When I rerun the model for a test inference after this native pytorch training step, it also returns logits and loss as expected (no "nan").

sgugger commented 3 years ago

In the first snippet of code you convert your whole model to FP16 with model.half() (this is not in your second snippet of code). This is not how mixed-precision training works and you should pass the flag fp16=True to your TrainingArguments.

MoritzLaurer commented 3 years ago

thanks, I don't know much about mixed-precision training (the only reason why I added model.half() is because I understood that it reduces memory usage). Now, when I add fp16=True, i get the error: ValueError: Attempting to unscale FP16 gradients. when running trainer.train()

training_args = TrainingArguments(
    output_dir='./results',          # output directory
    num_train_epochs=1,              # total number of training epochs
    per_device_train_batch_size=8,   # batch size per device during training
    per_device_eval_batch_size=8,    # batch size for evaluation
    warmup_steps=500,                # number of warmup steps for learning rate scheduler
    weight_decay=0.01,               # strength of weight decay
    logging_dir='./logs',            # directory for storing logs
    logging_steps=30,
    fp16=True
)
MoritzLaurer commented 3 years ago

Cool, but when I remove the model.half(), it does return the loss, that's great!

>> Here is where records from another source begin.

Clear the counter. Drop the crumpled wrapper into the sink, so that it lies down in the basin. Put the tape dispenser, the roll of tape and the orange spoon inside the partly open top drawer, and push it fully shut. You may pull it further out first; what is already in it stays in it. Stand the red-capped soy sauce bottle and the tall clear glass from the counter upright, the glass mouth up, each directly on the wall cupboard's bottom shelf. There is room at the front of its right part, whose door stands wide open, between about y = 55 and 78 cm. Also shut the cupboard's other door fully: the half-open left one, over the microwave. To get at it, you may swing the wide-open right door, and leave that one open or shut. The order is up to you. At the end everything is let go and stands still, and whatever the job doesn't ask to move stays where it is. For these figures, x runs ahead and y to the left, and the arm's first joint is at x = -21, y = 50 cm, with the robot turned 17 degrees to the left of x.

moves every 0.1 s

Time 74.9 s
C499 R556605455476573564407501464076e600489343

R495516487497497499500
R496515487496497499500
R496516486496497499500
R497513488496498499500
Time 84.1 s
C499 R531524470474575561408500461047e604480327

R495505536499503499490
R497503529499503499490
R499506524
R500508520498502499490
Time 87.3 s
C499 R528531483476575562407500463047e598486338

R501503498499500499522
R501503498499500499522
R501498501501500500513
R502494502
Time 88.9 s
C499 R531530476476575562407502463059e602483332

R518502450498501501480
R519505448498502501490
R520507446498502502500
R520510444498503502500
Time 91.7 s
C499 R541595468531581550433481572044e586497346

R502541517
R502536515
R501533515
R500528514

sgugger commented 3 years ago

Yes you have to remove that line, that's what I was saying :-)

MoritzLaurer commented 3 years ago

Great, so I understand that I can use mixed precision training by simply passing the flag fp16=True without manual modifications to the model. Is there actually any good reason not to pass "fp16=True"? The articles on mixed precision training I've found seem to be very positive about it.

In any case, thanks for solving my issue! :)

sgugger commented 3 years ago

There are no reason not to use, no. Sometimes for debugging purposes or there may be one of the exotic models that don't support FP16, but in general, it's a good way to speed up training and saving GPU memory.

Closing the issues since it's solved!

artmatsak commented 2 years ago

there may be one of the exotic models that don't support FP16

That was my case with ltgoslo/norbert producing the nan loss with FP16. Setting fp16 to False solved the issue, thanks!